Many healthcare organizations have begun to grasp the importance of a robust healthcare analytics solution in order to maximize the patient and consumer data they collect. When considering an analytics provider, time-to-value is the first thing that health systems should consider. Choosing a solution that provides a rapid time-to-value keeps implementation costs down and offers quick access to reliable data.
Additionally, it’s important to consider a health analytics provider’s experience and proven success. Since regulations are constantly shifting around healthcare data collection, it’s best to work with an experienced, flexible solutions provider that can help your organization adapt to change.
- What are the Challenges Involved in Implementing Healthcare Data Analytics?
There are a number of challenges to consider when implementing a healthcare data analytics solution. The first is making sure that the data you are looking to collect is clean, complete, accurate, and formatted correctly for use across multiple systems. Ensuring that your electronic health records (EHR) are optimized is a good way to prevent data capture problems.
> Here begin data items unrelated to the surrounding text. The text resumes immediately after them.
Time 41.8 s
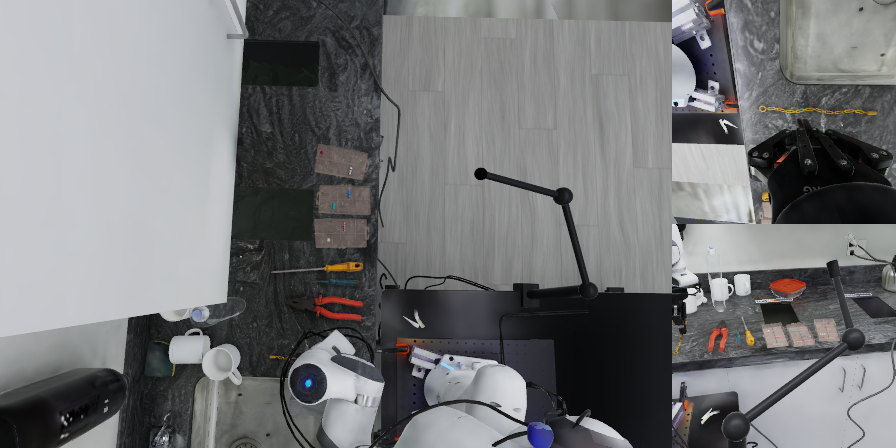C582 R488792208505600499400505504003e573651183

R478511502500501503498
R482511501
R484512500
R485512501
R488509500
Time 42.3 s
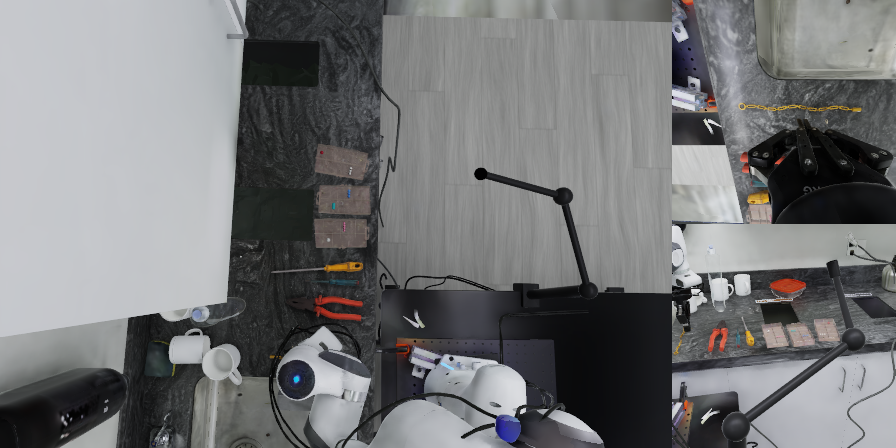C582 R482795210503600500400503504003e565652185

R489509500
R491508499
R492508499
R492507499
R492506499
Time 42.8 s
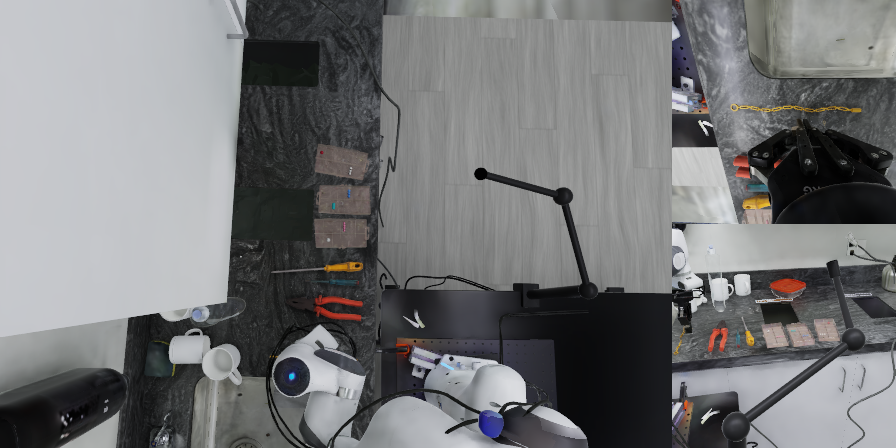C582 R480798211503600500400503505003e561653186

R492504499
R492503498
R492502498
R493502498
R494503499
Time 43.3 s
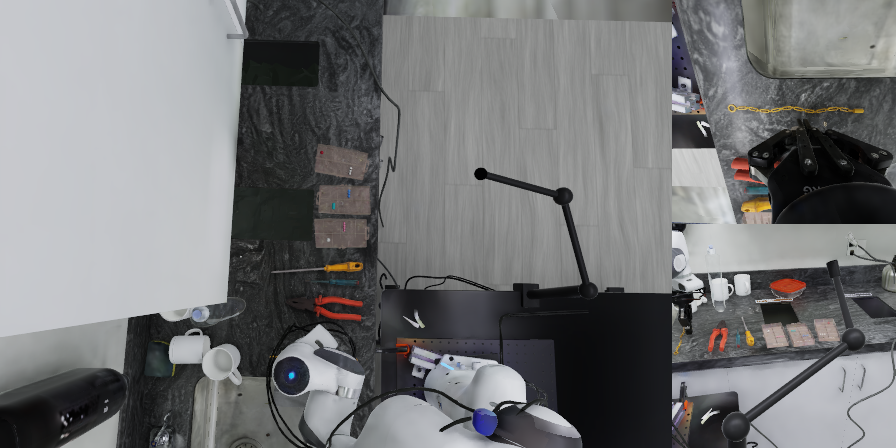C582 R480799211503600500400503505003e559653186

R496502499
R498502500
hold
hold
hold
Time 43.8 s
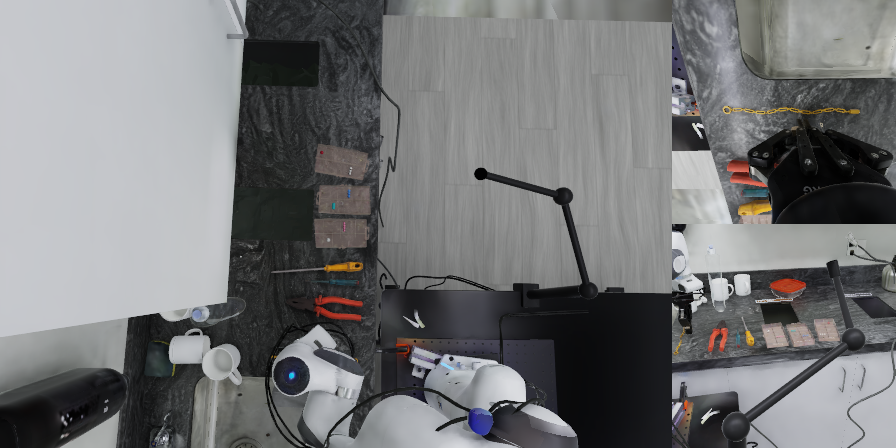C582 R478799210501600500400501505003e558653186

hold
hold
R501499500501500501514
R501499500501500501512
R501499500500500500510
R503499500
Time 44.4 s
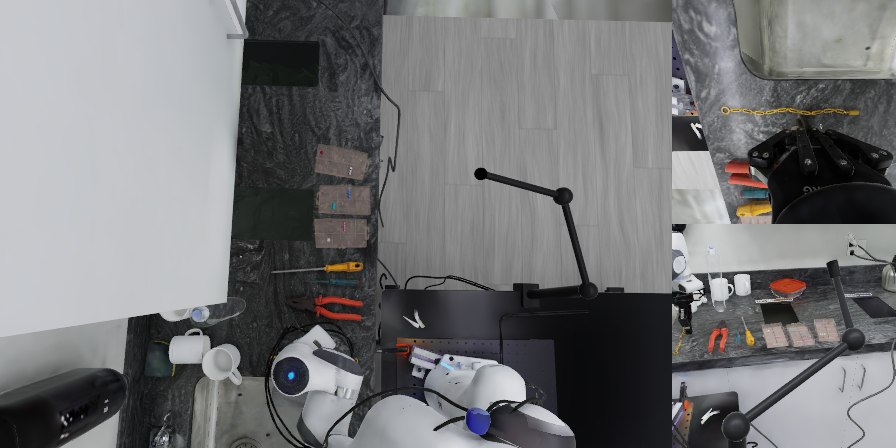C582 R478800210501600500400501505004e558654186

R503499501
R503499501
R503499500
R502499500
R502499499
The second key challenge to consider has to do with data storage. Costs involved in storing the ever-increasing quantities of healthcare data can be difficult to manage. Cloud storage is a popular option for rectifying this problem.
Finally, security is another important factor to consider when implementing healthcare data analytics. Data security in healthcare is extremely important – organizations must prioritize compliance with HIPAA security regulations. Best practices for maintaining data security include the use of up-to-date anti-virus software, firewalls, data encryption, and multi-factor authentication.
- What is the Future of Healthcare Data Analytics?
Technology and digital transformation define the future healthcare. As more and more patient and clinical data is collected, healthcare organizations will be able to expand their knowledge and take action to improve patient experiences and, ultimately, health outcomes. Thus, new digital technologies that utilize healthcare analytics are being developed with the goal of improving global health.
- What Role Does the Government Play in Healthcare Analytics?
The government plays an important role in healthcare analytics. Concerns over how healthcare organizations gather, store, share, and use personal information have prompted numerous pieces of legislation at the federal and state level in order to protect patient privacy.
In 1996, President Bill Clinton signed the Health Insurance Portability and Accountability Act (HIPAA) to ensure data confidentiality and security for medical information. Title II of HIPAA also requires healthcare organizations to secure their electronic access to health data and remain compliant with privacy regulations. More recently, the Office of the National Coordinator for Health Information Technology (ONC) issued the Federal Health IT Strategic Plan 2015-2020 to protect the privacy and security of health information and increase public confidence in the safety of health IT.
Organizations that carry out healthcare analytics must comply with these regulations to, first and foremost, function legally, but also to prioritize patient data security. The information used in health analytics is personal and oftentimes sensitive in nature. It is therefore of extreme importance that healthcare organizations performing health analytics attend to the legislation surrounding their operations.